How to Talk to Teenagers Without Coming on Too Strong
Overnight, your child transitioned from sweet innocence to the emotional volatility of adolescence. Once, she came home bubbling with stories from school; now, conversations can feel awkward and one-sided. Open communication is critical to guiding your teen through the tumult of adolescence, so be persistent and don't take your teen's emotions personally. Let your teen know that she is a respected and valued member of the family and that she can always come to you for help and support.
Instructions
Listen before you speak. Good listening skills are important in any relationship, but they are essential when dealing with teenagers, who often feel vulnerable and defensive. Before you initiate a conversation with your teen, put aside all distractions and give him your full attention. Make eye contact, acknowledge his opinions without criticism and keep silent twice as much as you speak. Avoid accusations and criticisms. Start conversations on a positive note and move into serious subject matter with questions rather than statements. For instance, you might initiate a conversation about academics with praise for good grades. Address a poor grade by asking your teen if she is struggling with the subject matter, rather than accusing her of laziness. Respect your teen's privacy. While it's important to stay involved in your teen's life, it's equally important to accept that he is developing a life independent from yours. He may wish to handle relationships and academics on his own. Include your teen in everyday conversations. If you only sit down with your teen to discuss serious subjects, any conversation you have will feel forced. Instead, make time for lighthearted conversation about school, community happenings and even politics. Let your teen know that you're interested in hearing her opinions. Allow your teen to negotiate. You are still the parent, but your teen is growing into adulthood.
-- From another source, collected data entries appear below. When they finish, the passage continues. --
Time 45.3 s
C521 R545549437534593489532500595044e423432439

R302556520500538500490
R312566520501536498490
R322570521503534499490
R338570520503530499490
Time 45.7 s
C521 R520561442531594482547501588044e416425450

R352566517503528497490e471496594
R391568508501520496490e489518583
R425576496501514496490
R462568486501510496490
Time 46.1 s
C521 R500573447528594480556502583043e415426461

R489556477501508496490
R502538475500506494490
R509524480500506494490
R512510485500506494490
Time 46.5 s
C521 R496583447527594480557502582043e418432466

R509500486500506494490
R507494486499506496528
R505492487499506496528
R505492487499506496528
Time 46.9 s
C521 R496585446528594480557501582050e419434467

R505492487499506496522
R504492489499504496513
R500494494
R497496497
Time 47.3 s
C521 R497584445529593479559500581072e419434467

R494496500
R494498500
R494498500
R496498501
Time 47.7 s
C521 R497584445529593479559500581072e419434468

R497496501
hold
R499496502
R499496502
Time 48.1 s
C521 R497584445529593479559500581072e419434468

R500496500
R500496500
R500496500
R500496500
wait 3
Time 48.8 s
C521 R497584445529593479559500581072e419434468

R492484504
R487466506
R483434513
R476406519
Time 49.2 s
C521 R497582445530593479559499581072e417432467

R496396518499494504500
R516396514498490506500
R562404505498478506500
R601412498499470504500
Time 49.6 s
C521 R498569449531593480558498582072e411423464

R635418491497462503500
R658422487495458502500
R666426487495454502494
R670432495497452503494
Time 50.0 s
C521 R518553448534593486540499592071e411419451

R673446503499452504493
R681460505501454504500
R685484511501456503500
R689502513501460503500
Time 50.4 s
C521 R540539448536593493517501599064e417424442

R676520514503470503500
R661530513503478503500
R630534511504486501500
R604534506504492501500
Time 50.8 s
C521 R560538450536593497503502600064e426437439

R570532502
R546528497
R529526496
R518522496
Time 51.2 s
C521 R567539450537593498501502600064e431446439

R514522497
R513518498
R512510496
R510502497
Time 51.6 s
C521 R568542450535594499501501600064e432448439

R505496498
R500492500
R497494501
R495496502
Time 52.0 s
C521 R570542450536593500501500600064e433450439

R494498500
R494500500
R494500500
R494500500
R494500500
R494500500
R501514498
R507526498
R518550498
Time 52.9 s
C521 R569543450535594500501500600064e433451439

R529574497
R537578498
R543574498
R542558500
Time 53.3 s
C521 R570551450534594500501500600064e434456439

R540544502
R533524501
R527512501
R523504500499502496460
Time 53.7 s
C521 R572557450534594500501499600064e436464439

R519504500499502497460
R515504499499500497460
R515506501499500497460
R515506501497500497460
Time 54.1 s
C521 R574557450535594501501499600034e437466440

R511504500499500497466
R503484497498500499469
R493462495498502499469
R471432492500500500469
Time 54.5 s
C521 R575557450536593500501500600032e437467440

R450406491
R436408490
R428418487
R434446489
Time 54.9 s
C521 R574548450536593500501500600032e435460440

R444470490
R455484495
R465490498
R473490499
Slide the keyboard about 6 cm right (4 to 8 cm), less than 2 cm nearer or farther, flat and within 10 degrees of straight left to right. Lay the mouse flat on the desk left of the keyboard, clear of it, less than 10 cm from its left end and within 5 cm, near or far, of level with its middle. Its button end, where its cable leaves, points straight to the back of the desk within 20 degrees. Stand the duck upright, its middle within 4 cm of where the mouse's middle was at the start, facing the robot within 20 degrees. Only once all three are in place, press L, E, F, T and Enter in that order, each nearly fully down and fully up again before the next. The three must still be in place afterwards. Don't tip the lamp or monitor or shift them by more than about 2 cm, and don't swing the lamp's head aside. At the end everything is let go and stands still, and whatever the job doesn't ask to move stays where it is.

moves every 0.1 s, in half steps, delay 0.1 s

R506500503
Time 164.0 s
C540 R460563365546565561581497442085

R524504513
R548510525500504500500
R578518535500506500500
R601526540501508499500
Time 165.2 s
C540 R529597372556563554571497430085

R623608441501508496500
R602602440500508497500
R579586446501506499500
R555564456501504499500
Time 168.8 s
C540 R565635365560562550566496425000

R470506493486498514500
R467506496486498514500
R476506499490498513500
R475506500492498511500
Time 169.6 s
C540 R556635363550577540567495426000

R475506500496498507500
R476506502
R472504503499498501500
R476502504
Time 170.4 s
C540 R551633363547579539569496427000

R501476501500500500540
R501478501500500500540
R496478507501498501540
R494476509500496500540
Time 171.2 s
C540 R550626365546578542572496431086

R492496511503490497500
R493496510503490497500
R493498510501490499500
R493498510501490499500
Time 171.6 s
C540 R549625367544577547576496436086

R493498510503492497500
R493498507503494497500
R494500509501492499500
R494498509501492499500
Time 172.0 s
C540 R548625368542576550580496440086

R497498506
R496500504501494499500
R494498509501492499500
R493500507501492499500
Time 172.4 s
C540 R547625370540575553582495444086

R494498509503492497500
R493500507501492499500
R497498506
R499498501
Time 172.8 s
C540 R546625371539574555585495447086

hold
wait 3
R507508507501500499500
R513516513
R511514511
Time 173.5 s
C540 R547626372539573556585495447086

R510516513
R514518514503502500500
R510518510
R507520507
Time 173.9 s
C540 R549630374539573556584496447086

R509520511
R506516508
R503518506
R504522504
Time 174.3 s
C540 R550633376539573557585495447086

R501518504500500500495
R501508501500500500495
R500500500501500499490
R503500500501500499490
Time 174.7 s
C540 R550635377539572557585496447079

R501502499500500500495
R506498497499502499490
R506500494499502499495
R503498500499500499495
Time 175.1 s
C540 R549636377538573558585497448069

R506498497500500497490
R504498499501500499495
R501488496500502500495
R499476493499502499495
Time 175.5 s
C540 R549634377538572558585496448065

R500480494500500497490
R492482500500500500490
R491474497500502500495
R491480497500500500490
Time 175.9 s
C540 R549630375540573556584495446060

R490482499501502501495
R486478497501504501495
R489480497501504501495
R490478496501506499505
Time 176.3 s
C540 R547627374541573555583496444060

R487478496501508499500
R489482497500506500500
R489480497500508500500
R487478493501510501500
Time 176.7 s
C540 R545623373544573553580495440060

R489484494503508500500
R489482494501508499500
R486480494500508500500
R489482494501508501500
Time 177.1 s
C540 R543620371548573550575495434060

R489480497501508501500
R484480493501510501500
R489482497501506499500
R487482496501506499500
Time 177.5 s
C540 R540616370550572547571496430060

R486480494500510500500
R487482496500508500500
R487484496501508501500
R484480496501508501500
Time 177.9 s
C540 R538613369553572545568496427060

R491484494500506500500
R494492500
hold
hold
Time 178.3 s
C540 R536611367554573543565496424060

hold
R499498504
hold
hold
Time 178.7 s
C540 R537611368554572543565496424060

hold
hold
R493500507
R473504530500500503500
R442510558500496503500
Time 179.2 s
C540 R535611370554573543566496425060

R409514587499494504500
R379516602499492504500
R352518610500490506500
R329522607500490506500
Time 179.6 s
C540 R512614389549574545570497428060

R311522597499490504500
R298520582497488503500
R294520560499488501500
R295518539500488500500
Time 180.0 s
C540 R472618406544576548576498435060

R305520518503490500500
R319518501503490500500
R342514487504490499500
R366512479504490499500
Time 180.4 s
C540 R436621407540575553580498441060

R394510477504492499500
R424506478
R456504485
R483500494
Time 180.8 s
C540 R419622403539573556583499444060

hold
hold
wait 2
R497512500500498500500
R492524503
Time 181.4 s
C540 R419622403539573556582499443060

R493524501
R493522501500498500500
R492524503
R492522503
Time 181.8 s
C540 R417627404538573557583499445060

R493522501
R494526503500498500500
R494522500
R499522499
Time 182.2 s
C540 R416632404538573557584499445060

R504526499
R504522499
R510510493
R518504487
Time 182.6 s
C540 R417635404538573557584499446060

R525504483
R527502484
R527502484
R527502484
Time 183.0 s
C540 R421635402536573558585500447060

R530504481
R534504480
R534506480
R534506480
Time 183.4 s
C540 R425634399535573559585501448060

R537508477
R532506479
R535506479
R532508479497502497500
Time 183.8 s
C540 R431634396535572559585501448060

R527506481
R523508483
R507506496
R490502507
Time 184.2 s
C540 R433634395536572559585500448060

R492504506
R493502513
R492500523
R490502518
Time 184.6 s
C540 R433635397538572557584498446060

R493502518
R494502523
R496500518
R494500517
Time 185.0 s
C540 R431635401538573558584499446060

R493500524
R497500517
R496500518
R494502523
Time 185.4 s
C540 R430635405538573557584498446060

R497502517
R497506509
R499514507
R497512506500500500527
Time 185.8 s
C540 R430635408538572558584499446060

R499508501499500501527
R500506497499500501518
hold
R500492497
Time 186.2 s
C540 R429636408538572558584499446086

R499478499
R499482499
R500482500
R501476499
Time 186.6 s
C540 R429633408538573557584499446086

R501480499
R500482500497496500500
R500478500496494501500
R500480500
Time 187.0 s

Respect his ability to make mature decisions and allow him some autonomy. For instance, you might put the curfew time up for negotiation. Help your teen to think for himself. Most adolescents don't respond well to lectures or threats. Discuss potential scenarios your teen might face and help him think critically about the consequences. For instance, ask your teen what might happen if he focuses all his energy on sports instead of academics. Ask him how he'll feel if his classmates get accepted to colleges and he is left behind. Offer praise. Unrelenting nagging and criticism will make your teen resentful and insecure. While it's important to guide your adolescent, it's equally important to make her feel confident and able. Talk to your teen about her strengths and talents. Express confidence in her abilities to succeed in the future. Let your teen know that she is loved unconditionally.